Ollock's suggestion:
Just as a side note -- I don't have any historical background for it, but for Yeltax I built the Kedeke script starting with symbols for CV syllables that get arranged into blocks such that all but one of the symbols in the block (which can have up to three glyphs) will lose its vowel association. A similarly convoluted situation could work here -- one position is part of the onset + nucleus, another position is the coda, and clusters are resolved by breaking up the respective sub-blocks.
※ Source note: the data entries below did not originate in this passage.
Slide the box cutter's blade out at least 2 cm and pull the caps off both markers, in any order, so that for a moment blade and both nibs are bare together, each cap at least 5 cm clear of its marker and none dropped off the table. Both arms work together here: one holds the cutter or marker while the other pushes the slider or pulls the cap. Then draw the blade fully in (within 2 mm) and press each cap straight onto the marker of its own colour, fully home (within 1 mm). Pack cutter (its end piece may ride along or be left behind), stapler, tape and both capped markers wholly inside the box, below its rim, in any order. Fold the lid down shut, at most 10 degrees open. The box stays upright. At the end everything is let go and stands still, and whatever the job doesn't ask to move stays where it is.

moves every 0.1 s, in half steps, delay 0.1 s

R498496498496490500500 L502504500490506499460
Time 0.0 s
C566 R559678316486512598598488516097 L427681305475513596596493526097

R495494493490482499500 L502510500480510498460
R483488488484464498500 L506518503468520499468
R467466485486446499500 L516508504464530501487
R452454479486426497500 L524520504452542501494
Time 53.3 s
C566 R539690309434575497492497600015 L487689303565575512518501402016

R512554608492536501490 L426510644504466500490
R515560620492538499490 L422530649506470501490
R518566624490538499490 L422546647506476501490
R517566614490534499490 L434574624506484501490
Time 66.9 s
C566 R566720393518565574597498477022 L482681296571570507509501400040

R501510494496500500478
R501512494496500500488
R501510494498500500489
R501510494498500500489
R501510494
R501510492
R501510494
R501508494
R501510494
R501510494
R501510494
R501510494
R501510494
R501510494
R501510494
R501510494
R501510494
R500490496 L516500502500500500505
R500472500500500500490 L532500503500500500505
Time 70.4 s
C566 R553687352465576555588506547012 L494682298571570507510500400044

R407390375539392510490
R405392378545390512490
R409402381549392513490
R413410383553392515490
Might also make for a very backward phonological theory for a while.
Division of Labor
Ran's original proposal:
As far as division of labour and authoritativeness goes: The Japanese people are responsible and authoritative as to things like:
- which character fits each meaning best
- how a logogram or syllabogram should be pronounced in the original Japanese
- the mechanics of the Japanese writing system
- what each radical is generally used for
- what kind of character-design makes intuitive sense
The Ancient Greek people are responsible and authoritative as to things like:
- what the Ancient Greek morphemes mean
- the final say on how to design the Hellenograms and the Hellenographic script
- what radical to choose
- what phonetic to choose, and what principles should be used to assign phonetics to each Hellenogram
- (But please keep in mind that the designer of the script lives in the end of the Greek Dark Ages and would be literate in ONLY Japanese --- hence he would not know, say, what a phoneme is! So, please don't pull a hangul and dump the entire logographic script, that wouldn't be realistic nor fun at all =D)
Linear B
Yiuel mentions Linear B as another possible source of logograms and syllabograms.